Perjumpaan dua paras
kebudayaan yang berbeda ini memang banyak memunculkan pelbagai persoalan. Yang
mutakhir misalnya adalah perasaan keterasingan masyarakat tradisional di tengah
arus modernitas belakangan ini. Seperti juga di dalam soal pemahaman agama
terhadap situasi zaman yang jauh berbeda, soal praktik kebudayaan saat ini
tidak bisa terlepas dari pemahaman yang jauh lebih tanggap menghadapi kemajuan
yang serba berubah.
Jika fundamentalisme
agama imbas dari kesenjangan pemahaman agama yang tidak kontekstual dengan era
kiwari, maka kegagapan budaya seperti kasus bapak juga hal yang paling banyak
ditemukan di sekitar kita.
Kata kunci bagi kasus
ini saya rasa adalah pemahaman, dan juga pengalaman. Sebagaimana
fundamentalisme agama dapat diselesaikan dengan membangun dialog kepahaman dan
berbagi pengalaman, ketertinggalan budaya juga dapat diminimalisir dengan
meningkatkan pemahaman agar terjadi penyesuaian antara satu unsur budaya dengan
unsur budaya lainnya. Atau sebaliknya, pengalaman langsung atasnya memudahkan
peningkatan kapasitas pengetahuan dalam menghadapi kemajuan teknologi.
Terlepas dari semua
itu, juga pelbagai risiko yang menyertainya, bapak nampak baik-baik saja. Tanpa
gadget, pikirannya tidak tercemari hoax,
misalnya, yang massif ditemui melalui media sosial. Atau terjangkiti gangguan
mental akibat selfie yang berlebihan. Bahkan mengalami kebimbangan realitas
seperti yang disebutkan Jean Baudrillard.
Apalagi dari
segmentasi umur, bapak bukan termasuk generasi digital native yang tumbuh dan
beraktifitas dengan alat-alat canggih. Bapak bukan lagi masuk dalam kategori
usia produktif. Sebenarnya usia bapak sudah tergolong lansia. Golongan usia
yang harusnya lebih banyak menghadapi kehidupan dengan cara yang lebih
sederhana, dan juga pikiran yang jauh lebih sederhana.
Bapak karena itu
dengan sendirinya terbentengi dari risiko-risiko penggunaan alat-alat canggih.

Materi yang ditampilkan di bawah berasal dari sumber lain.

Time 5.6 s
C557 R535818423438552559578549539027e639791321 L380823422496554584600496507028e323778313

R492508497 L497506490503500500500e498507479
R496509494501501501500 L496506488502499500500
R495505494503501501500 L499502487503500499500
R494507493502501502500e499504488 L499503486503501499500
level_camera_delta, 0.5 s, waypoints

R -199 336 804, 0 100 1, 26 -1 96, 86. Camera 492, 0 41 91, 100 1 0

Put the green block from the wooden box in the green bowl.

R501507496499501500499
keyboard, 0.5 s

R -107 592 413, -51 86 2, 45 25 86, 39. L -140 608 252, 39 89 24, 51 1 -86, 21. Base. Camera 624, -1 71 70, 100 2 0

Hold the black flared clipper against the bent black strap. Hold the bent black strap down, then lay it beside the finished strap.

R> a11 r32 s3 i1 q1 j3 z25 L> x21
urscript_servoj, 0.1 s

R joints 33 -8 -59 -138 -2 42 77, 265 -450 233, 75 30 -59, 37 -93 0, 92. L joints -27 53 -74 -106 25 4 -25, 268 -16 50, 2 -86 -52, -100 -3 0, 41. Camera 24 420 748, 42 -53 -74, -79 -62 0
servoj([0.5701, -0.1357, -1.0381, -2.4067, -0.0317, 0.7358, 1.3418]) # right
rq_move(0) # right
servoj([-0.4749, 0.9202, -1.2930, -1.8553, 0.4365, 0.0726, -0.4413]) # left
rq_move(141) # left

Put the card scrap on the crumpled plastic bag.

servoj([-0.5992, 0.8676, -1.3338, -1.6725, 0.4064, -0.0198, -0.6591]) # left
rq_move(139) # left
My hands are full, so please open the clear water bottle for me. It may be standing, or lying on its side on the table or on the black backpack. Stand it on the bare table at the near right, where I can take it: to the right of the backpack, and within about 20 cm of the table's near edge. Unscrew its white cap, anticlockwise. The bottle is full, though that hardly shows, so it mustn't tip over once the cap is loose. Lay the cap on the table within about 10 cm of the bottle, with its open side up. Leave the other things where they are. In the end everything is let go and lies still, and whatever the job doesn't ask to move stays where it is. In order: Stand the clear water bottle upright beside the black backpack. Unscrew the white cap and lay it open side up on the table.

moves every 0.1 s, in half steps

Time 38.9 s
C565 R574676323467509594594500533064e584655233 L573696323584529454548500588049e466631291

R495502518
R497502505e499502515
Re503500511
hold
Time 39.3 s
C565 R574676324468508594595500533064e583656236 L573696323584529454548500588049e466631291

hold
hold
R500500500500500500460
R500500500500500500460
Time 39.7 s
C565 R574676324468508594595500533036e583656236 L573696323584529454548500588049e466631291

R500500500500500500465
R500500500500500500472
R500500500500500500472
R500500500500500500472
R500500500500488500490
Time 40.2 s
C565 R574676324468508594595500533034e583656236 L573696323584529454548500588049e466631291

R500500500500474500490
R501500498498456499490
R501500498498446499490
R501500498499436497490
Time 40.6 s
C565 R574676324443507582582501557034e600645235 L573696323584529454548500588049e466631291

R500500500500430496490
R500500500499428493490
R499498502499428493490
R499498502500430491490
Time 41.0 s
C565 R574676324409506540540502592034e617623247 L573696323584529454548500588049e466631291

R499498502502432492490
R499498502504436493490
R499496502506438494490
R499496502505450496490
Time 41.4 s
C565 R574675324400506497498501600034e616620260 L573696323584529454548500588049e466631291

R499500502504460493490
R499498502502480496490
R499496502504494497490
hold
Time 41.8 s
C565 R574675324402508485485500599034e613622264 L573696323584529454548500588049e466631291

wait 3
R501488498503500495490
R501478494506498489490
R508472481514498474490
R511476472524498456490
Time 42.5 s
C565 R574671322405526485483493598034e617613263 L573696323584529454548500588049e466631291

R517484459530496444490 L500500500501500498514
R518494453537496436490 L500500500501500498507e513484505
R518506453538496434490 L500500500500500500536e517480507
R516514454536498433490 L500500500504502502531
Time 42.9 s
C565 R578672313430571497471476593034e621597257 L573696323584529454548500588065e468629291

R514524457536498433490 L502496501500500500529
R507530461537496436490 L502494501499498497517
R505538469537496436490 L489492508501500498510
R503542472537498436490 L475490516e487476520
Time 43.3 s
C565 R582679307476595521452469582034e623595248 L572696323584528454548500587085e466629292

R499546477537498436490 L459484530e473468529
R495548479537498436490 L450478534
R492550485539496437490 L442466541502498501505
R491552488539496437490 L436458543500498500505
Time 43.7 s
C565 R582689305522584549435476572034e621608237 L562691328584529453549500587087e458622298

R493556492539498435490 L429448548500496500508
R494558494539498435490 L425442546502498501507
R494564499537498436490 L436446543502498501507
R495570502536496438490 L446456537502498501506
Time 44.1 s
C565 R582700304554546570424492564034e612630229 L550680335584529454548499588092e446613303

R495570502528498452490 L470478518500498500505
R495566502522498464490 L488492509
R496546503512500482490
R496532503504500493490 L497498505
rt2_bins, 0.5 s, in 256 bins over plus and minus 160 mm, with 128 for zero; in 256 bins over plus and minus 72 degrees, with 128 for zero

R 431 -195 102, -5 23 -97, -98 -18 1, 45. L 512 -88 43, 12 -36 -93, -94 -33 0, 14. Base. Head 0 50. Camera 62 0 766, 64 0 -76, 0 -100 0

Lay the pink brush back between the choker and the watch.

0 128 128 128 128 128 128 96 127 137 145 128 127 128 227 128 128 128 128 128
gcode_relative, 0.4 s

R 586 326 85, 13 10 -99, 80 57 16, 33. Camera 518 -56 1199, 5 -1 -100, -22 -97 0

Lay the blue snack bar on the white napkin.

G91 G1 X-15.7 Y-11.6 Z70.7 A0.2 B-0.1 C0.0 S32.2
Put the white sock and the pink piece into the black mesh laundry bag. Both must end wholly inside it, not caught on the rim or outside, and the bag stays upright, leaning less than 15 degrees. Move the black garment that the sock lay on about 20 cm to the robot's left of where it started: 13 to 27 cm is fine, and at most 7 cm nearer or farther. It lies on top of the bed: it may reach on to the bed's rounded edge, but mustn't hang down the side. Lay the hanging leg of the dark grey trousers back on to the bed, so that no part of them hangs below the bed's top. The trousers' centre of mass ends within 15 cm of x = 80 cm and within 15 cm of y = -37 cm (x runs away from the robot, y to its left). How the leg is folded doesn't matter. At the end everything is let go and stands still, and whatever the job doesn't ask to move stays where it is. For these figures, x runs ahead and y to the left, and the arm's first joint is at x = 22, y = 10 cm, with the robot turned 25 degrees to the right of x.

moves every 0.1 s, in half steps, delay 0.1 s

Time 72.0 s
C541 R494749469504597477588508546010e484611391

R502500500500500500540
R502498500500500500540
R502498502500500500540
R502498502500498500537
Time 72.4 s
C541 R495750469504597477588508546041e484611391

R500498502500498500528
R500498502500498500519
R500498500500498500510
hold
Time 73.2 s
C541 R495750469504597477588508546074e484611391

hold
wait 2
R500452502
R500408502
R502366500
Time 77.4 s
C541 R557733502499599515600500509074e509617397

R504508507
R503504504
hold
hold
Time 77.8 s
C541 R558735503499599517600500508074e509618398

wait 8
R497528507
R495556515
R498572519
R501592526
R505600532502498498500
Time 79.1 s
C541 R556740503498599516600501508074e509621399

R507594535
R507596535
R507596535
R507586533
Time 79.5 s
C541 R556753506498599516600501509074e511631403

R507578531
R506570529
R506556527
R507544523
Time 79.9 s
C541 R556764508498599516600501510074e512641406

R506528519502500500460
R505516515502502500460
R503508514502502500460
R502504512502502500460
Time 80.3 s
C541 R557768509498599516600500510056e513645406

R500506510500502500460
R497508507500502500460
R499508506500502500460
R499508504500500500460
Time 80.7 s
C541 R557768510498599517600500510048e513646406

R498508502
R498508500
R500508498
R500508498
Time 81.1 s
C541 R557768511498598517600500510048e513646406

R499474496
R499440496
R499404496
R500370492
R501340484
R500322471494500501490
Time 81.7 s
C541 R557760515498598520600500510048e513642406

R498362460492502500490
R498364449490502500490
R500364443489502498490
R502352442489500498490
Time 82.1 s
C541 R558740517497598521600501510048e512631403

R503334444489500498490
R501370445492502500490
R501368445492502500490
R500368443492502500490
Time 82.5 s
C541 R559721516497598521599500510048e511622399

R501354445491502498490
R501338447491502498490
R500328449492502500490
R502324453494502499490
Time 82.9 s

Tidak seperti orang-orang kebanyakan, saya melihat bapak jauh lebih simpel
menjalani kehidupannya. Pengalaman kehidupannya saat ini bisa dibilang tidak
banyak tergantung dari alat-alat canggih, semisal smartphone.
Itulah sebenarnya,
saya kira cultural lag tidak berlaku
lagi bagi bapak. Justru pemahamannya tidak harus menyesuaikan dengan segala
macam perubahan yang terjadi di sekitarnya. Toh, bapak tidak pernah banyak
pusing dengan segala macam perkembangan teknologi canggih saat ini. Pikirannya
sudah bukan lagi di wilayah itu. Sudah jauh melampaui.
Saya kira persoalan
kesenjangan budaya, yang tidak dialami bapak, hanya soal bagi orang-orang yang
pengalaman sehari-harinya harus banyak bersentuhan dengan alat-alat canggih
demi menunjang profesi atau pekerjaannya. Semisal guru-guru tua masa kini, yang
kerepotan menggunakan laptop akibat tuntutan kurikulum baru. Mungkin saja.